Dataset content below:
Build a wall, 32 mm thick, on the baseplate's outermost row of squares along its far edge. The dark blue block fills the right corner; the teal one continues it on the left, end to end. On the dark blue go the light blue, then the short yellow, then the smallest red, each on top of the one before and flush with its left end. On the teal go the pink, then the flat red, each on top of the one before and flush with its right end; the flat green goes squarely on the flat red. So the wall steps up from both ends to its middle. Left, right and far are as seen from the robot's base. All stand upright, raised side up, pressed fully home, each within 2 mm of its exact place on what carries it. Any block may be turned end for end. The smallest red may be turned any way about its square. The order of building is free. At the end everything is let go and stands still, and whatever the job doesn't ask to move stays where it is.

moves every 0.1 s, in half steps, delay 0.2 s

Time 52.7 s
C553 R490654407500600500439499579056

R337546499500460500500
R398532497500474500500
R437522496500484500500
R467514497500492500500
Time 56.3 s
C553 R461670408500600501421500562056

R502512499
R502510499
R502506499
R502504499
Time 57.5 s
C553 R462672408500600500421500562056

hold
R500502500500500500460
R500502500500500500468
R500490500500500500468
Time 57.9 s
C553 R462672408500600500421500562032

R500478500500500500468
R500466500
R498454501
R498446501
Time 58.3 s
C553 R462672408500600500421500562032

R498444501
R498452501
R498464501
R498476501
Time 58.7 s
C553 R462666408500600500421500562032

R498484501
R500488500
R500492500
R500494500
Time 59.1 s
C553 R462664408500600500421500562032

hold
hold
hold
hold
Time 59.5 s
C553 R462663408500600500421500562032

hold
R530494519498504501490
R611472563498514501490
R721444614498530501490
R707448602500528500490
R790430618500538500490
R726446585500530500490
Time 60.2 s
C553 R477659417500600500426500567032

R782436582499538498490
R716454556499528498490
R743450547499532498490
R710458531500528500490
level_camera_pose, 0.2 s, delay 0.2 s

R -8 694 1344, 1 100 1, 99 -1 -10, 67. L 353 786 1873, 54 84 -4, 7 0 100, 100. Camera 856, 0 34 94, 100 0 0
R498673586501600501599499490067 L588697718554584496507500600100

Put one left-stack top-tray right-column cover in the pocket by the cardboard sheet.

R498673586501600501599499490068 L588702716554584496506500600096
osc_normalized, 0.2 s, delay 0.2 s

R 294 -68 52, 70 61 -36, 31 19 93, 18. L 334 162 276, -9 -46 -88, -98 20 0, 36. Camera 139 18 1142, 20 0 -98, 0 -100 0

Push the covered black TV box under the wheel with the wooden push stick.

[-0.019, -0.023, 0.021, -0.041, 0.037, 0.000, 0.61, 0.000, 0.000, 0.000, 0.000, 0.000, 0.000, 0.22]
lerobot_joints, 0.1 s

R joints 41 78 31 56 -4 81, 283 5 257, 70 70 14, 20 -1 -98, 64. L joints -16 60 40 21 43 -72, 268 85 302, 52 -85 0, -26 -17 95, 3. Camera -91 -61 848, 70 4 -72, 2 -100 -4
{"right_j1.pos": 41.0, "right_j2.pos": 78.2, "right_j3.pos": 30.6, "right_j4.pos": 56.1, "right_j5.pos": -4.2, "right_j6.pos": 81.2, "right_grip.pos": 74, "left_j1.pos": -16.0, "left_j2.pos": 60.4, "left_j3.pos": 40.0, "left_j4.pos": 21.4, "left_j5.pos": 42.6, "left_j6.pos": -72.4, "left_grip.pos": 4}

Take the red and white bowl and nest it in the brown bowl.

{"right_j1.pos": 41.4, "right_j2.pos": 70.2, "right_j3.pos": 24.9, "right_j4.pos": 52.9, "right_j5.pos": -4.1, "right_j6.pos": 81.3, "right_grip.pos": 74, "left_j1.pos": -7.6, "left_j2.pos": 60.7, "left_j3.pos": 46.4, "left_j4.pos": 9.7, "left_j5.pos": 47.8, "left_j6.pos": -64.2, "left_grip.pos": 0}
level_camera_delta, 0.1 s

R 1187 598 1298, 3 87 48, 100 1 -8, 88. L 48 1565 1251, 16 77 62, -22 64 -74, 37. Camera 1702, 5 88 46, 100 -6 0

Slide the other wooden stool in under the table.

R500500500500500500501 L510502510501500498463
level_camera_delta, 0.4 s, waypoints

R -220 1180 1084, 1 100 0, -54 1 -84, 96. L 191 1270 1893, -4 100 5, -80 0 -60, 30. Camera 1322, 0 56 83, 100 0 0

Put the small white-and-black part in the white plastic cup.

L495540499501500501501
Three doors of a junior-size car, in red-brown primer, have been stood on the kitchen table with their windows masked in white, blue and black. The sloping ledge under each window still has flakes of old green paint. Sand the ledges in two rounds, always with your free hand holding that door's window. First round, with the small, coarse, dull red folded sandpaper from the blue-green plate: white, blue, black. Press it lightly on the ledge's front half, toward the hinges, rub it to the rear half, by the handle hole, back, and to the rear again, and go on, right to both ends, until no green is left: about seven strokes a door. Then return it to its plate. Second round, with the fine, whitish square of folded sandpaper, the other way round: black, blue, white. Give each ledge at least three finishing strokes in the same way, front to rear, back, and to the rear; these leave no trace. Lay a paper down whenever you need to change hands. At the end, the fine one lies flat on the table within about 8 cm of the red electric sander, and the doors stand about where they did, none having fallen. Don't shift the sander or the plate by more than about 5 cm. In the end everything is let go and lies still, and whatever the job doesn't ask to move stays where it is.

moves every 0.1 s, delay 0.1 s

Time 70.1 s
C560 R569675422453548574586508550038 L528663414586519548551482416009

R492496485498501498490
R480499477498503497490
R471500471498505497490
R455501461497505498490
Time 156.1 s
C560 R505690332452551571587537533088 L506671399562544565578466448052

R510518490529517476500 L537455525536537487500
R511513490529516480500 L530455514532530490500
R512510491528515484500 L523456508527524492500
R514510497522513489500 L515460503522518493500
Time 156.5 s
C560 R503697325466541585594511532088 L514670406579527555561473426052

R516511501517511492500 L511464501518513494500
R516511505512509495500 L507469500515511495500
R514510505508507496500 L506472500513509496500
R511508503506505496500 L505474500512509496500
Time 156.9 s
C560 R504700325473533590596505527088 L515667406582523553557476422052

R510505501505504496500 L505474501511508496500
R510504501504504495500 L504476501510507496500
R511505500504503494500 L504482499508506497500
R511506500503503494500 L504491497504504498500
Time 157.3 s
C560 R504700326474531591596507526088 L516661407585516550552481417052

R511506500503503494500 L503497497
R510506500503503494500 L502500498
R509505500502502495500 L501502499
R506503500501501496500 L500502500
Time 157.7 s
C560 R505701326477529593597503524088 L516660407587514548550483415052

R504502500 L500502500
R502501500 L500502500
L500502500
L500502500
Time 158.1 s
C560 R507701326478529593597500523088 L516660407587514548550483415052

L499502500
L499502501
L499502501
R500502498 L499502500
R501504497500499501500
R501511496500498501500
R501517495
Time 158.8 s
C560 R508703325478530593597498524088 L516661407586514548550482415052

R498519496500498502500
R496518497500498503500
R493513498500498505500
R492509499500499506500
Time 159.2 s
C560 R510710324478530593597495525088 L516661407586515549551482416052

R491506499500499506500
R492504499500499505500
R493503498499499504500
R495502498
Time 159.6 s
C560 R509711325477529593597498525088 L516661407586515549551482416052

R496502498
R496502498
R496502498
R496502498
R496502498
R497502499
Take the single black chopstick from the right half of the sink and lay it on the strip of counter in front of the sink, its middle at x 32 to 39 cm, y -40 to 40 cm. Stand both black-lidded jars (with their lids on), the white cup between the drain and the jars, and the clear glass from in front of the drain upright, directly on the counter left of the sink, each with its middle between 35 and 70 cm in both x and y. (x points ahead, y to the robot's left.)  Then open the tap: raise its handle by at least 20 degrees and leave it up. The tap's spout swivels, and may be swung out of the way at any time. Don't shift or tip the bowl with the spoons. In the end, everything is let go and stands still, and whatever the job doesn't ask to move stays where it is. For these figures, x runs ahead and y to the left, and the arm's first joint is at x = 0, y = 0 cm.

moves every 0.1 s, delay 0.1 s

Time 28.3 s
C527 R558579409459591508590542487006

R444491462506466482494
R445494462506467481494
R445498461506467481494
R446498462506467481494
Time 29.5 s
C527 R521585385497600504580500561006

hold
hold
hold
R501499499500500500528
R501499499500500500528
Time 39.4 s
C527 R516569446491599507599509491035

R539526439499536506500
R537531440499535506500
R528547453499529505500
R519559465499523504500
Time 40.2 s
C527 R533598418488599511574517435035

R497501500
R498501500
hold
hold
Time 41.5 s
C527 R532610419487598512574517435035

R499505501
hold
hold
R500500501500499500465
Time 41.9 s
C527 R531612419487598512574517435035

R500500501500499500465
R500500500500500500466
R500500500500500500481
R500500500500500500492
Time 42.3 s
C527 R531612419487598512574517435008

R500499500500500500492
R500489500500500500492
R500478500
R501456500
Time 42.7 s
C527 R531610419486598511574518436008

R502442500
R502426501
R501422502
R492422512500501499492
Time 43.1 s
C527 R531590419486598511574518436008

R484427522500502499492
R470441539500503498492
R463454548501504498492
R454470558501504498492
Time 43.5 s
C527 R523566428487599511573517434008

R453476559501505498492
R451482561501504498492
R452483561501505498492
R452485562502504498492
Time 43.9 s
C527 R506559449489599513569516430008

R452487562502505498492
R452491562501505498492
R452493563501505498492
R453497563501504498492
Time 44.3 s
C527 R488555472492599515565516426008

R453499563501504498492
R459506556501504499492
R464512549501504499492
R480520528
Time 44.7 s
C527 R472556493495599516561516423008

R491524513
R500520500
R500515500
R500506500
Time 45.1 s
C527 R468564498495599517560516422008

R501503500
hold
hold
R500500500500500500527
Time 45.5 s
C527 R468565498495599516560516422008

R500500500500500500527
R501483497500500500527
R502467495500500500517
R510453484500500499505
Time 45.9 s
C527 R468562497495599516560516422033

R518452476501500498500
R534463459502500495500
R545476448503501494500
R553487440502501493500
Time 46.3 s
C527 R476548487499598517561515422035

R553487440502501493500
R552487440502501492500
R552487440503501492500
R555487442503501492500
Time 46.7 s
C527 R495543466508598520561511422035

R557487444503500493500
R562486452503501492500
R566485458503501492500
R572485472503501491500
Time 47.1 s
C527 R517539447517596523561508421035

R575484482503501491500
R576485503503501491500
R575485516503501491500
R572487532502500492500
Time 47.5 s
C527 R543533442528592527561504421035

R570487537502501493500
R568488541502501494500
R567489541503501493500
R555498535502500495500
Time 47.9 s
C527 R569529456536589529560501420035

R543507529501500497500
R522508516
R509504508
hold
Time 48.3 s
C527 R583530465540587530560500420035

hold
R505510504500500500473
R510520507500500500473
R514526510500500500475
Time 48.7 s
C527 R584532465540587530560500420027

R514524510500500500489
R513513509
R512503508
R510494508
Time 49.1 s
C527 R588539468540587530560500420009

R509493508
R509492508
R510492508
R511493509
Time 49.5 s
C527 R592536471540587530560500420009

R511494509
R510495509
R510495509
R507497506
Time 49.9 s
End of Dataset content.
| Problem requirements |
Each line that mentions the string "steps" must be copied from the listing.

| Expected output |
Build a wall, 32 mm thick, on the baseplate's outermost row of squares along its far edge. The dark blue block fills the right corner; the teal one continues it on the left, end to end. On the dark blue go the light blue, then the short yellow, then the smallest red, each on top of the one before and flush with its left end. On the teal go the pink, then the flat red, each on top of the one before and flush with its right end; the flat green goes squarely on the flat red. So the wall steps up from both ends to its middle. Left, right and far are as seen from the robot's base. All stand upright, raised side up, pressed fully home, each within 2 mm of its exact place on what carries it. Any block may be turned end for end. The smallest red may be turned any way about its square. The order of building is free. At the end everything is let go and stands still, and whatever the job doesn't ask to move stays where it is.
moves every 0.1 s, in half steps, delay 0.2 s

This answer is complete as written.